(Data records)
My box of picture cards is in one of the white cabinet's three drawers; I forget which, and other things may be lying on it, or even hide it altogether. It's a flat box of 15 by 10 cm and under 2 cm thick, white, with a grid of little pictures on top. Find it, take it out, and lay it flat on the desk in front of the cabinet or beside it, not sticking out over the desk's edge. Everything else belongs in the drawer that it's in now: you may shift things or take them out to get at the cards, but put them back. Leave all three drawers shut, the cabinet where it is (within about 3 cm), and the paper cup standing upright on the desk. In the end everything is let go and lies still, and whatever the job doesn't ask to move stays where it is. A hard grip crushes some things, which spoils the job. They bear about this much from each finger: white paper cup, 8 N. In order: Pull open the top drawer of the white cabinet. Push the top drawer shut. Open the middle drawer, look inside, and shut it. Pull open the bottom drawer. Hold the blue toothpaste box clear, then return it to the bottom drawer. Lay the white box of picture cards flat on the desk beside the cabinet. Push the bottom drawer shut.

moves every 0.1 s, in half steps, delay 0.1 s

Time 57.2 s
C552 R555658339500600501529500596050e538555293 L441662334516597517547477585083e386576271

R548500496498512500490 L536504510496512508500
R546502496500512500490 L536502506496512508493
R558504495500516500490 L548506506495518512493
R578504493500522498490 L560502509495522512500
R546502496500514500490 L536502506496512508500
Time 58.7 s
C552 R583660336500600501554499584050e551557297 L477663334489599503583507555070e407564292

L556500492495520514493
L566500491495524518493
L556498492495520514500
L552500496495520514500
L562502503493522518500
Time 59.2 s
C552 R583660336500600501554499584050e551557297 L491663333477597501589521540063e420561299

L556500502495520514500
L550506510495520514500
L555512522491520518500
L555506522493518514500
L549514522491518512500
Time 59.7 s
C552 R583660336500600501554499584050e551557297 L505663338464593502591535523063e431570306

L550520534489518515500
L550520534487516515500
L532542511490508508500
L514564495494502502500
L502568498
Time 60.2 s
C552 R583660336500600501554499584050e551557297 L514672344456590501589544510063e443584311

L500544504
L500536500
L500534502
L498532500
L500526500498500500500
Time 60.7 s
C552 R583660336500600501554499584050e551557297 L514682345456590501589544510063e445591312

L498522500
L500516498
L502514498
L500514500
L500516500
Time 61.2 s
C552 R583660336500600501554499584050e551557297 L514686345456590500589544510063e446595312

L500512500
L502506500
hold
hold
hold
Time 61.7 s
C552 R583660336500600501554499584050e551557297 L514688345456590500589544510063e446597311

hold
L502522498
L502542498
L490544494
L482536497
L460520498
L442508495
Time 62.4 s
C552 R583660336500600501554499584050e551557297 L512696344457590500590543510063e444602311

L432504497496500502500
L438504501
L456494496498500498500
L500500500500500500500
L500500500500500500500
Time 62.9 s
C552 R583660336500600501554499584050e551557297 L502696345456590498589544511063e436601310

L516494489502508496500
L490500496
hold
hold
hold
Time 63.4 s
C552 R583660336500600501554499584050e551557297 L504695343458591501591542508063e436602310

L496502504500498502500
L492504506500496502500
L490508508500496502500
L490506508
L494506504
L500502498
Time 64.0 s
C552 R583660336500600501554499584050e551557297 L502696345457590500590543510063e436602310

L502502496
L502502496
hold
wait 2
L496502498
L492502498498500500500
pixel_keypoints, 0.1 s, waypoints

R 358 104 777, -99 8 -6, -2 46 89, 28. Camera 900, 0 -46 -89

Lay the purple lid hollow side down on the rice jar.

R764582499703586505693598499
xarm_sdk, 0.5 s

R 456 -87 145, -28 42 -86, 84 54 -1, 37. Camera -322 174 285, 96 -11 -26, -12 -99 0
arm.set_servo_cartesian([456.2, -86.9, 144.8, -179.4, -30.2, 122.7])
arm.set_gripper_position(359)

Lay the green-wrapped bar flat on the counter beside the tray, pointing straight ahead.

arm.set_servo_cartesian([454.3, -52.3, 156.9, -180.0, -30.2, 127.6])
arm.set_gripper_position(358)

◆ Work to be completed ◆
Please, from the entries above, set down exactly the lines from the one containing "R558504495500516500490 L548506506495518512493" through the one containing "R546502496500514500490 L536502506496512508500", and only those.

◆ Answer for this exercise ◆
R558504495500516500490 L548506506495518512493
R578504493500522498490 L560502509495522512500
R546502496500514500490 L536502506496512508500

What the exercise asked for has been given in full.